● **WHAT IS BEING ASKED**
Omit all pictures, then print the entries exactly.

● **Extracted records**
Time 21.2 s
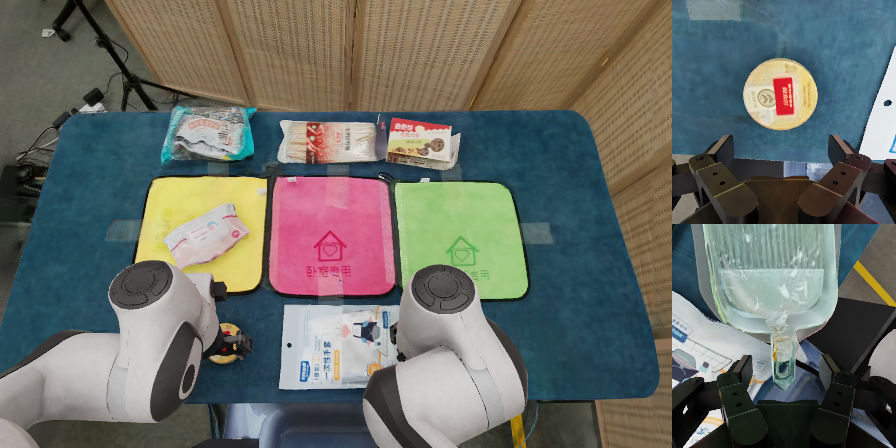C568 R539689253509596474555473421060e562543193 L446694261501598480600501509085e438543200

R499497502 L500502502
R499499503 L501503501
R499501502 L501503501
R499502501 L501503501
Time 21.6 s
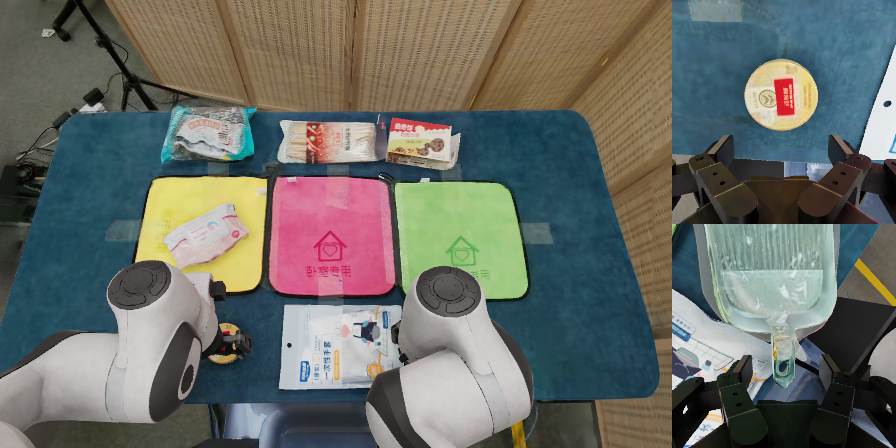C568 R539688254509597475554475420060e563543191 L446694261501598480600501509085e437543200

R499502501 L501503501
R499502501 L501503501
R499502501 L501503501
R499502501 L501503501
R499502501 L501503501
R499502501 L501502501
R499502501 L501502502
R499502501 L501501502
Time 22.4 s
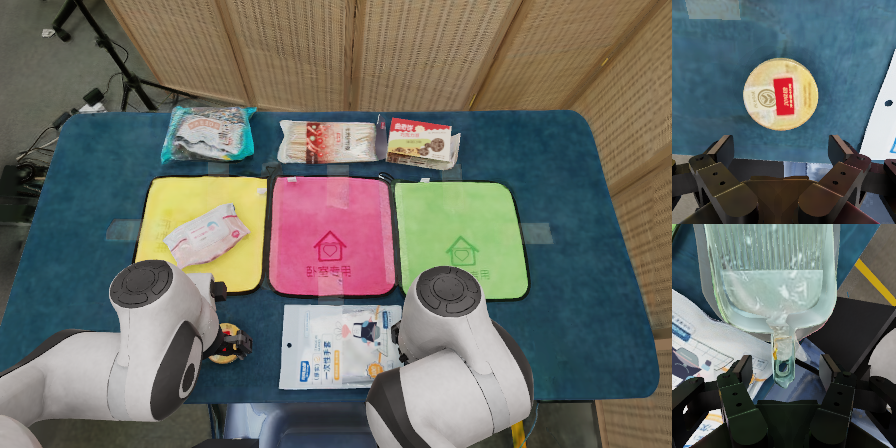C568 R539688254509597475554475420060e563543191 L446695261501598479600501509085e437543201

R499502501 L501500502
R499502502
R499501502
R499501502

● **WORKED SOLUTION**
Time 21.2 s
C568 R539689253509596474555473421060e562543193 L446694261501598480600501509085e438543200

R499497502 L500502502
R499499503 L501503501
R499501502 L501503501
R499502501 L501503501
Time 21.6 s
C568 R539688254509597475554475420060e563543191 L446694261501598480600501509085e437543200

R499502501 L501503501
R499502501 L501503501
R499502501 L501503501
R499502501 L501503501
R499502501 L501503501
R499502501 L501502501
R499502501 L501502502
R499502501 L501501502
Time 22.4 s
C568 R539688254509597475554475420060e563543191 L446695261501598479600501509085e437543201

R499502501 L501500502
R499502502
R499501502
R499501502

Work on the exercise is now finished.